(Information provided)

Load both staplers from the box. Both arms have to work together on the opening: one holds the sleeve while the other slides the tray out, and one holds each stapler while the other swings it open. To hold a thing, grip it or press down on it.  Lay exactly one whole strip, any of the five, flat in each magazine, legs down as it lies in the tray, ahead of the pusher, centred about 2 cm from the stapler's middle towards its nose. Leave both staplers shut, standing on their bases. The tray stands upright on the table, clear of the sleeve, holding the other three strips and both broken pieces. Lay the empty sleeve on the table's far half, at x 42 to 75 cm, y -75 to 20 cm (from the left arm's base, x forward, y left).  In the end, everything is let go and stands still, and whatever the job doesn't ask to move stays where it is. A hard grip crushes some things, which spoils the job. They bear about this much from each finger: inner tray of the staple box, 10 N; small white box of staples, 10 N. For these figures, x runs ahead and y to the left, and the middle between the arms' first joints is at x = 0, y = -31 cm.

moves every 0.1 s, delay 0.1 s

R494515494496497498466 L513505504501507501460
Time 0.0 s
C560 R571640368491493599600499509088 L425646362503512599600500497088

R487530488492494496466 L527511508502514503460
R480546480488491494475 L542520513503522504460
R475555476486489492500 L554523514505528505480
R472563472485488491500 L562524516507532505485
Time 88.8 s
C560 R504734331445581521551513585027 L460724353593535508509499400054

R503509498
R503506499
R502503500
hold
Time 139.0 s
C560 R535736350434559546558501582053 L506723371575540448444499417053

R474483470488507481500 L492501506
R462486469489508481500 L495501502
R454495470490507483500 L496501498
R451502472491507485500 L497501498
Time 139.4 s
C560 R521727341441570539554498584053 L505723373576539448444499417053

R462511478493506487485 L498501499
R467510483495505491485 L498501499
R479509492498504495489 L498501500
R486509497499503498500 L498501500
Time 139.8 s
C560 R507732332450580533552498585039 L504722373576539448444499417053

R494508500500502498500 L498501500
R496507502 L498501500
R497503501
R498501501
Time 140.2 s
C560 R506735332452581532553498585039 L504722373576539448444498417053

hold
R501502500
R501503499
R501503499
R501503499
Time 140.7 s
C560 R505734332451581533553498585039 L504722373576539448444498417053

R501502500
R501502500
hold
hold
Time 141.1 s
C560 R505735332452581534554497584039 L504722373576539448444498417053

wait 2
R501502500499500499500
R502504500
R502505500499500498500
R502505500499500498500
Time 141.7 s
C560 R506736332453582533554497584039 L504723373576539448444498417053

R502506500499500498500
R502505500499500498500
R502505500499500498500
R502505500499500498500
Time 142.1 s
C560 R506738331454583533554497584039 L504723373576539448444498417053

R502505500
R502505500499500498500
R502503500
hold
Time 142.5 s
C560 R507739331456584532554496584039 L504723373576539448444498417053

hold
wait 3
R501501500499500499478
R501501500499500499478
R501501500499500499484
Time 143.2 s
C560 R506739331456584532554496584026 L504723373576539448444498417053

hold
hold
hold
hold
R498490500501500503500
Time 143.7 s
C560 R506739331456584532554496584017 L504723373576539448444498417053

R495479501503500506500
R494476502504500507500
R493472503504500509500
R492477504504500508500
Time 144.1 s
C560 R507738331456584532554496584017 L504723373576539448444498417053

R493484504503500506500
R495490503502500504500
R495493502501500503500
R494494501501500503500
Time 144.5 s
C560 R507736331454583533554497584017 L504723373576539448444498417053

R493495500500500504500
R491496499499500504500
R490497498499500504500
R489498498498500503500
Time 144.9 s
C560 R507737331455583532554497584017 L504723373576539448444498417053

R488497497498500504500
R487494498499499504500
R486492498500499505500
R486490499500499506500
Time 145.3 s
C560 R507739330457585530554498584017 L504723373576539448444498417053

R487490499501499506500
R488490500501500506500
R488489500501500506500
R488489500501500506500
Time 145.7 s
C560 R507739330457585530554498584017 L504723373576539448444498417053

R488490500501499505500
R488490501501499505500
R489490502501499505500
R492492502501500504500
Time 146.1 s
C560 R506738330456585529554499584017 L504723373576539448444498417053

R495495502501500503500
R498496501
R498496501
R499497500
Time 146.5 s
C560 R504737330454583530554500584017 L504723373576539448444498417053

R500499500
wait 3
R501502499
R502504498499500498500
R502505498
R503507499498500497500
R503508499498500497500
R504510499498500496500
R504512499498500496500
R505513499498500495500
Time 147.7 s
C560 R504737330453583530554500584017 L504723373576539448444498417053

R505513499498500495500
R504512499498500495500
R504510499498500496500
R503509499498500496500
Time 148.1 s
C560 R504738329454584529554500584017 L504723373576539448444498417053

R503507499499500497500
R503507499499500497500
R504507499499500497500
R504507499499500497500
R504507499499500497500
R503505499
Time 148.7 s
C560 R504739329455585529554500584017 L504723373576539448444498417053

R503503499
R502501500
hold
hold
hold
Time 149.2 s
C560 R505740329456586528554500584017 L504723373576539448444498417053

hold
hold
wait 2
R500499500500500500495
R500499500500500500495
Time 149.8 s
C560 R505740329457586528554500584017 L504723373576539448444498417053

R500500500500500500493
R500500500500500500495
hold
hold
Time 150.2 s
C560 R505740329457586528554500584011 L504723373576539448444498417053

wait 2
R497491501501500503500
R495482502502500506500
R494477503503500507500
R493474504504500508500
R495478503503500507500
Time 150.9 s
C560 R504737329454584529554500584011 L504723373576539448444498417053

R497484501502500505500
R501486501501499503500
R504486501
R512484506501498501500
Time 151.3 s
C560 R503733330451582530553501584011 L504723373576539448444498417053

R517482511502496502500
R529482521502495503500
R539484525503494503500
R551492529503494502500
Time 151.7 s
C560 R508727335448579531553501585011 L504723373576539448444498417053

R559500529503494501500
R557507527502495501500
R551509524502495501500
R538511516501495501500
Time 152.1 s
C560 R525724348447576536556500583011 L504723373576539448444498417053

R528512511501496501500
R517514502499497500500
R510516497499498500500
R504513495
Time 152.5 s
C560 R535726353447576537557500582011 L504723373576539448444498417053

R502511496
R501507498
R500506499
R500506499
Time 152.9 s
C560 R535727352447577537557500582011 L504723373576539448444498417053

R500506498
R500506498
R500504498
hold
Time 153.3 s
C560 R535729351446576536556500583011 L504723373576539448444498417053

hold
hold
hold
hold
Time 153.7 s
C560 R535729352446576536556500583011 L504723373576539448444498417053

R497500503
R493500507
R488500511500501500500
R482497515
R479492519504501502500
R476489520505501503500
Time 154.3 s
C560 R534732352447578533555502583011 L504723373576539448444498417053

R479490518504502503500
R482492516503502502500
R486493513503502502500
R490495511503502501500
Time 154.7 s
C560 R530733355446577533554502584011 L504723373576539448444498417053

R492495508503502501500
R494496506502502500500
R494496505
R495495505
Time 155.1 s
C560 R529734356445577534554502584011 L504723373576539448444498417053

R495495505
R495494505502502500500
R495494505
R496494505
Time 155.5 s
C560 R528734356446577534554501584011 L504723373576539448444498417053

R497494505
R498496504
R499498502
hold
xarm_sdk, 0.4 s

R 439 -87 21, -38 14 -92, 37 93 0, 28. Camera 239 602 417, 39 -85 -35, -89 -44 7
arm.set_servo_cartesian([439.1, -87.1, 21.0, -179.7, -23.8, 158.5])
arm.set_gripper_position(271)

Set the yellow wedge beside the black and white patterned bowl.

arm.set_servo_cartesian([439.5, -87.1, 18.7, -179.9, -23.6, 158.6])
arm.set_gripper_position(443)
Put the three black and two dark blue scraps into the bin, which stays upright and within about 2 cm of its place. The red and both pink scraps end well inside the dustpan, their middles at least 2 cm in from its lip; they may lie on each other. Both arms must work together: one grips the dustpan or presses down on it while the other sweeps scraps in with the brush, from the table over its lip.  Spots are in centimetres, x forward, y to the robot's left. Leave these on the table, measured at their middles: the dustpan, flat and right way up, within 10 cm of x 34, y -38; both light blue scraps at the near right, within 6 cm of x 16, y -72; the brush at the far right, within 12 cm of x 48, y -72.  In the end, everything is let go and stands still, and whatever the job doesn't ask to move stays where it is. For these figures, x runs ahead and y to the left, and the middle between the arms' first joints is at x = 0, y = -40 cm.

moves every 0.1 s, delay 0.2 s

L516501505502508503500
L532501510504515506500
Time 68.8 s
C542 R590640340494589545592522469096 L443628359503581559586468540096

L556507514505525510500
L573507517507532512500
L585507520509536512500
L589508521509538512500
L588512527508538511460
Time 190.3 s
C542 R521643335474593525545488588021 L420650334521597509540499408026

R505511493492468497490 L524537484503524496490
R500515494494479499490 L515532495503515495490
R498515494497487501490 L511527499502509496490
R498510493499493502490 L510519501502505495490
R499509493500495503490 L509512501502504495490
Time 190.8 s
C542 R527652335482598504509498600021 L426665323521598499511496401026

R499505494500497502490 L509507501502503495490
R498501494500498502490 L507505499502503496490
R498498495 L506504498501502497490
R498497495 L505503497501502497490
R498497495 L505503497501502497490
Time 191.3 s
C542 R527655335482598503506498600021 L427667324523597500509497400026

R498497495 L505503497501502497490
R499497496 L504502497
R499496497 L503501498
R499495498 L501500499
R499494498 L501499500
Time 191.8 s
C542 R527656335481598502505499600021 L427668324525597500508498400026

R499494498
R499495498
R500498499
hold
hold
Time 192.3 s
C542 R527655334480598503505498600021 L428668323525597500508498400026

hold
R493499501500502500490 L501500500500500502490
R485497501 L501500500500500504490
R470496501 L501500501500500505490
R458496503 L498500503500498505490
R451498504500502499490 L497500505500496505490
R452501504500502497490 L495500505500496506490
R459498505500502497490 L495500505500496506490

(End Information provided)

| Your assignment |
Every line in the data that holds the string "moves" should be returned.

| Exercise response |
moves every 0.1 s, delay 0.1 s
moves every 0.1 s, delay 0.2 s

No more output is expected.